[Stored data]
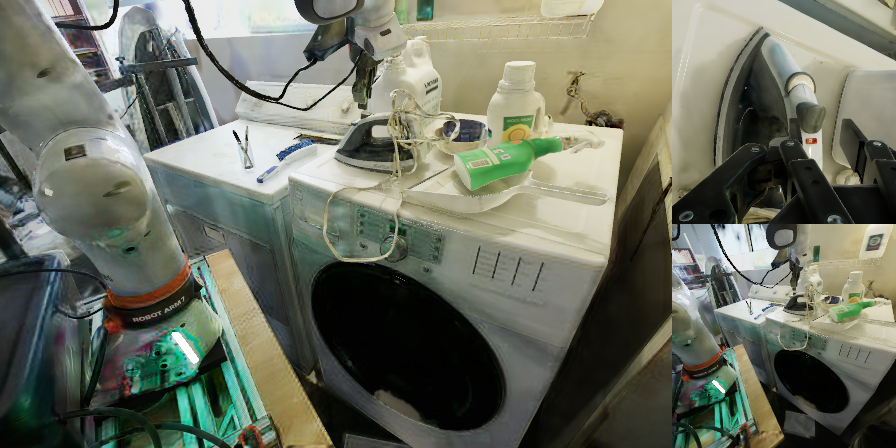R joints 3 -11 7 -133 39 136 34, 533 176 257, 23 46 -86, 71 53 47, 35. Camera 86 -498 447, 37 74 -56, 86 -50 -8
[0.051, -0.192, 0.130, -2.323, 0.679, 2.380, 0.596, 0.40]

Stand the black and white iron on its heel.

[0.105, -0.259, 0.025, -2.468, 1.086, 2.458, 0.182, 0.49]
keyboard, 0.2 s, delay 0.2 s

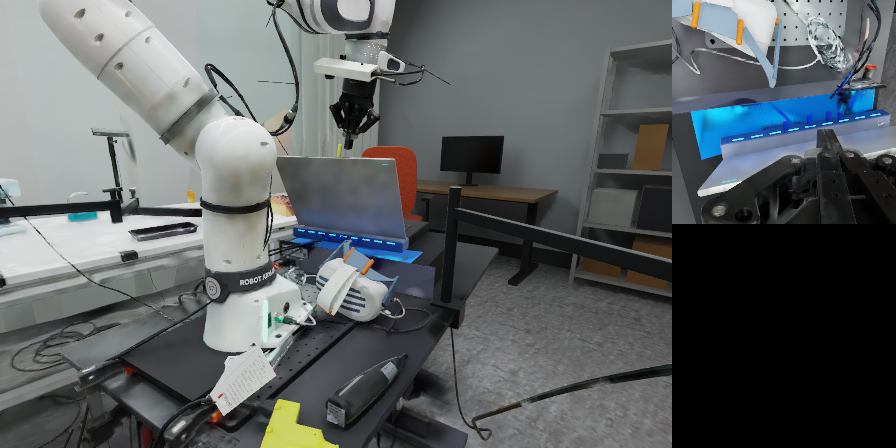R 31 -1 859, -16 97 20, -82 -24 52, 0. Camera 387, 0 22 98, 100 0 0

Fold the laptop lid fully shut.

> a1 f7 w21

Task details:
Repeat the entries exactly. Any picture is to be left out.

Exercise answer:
R joints 3 -11 7 -133 39 136 34, 533 176 257, 23 46 -86, 71 53 47, 35. Camera 86 -498 447, 37 74 -56, 86 -50 -8
[0.051, -0.192, 0.130, -2.323, 0.679, 2.380, 0.596, 0.40]

Stand the black and white iron on its heel.

[0.105, -0.259, 0.025, -2.468, 1.086, 2.458, 0.182, 0.49]
keyboard, 0.2 s, delay 0.2 s

R 31 -1 859, -16 97 20, -82 -24 52, 0. Camera 387, 0 22 98, 100 0 0

Fold the laptop lid fully shut.

> a1 f7 w21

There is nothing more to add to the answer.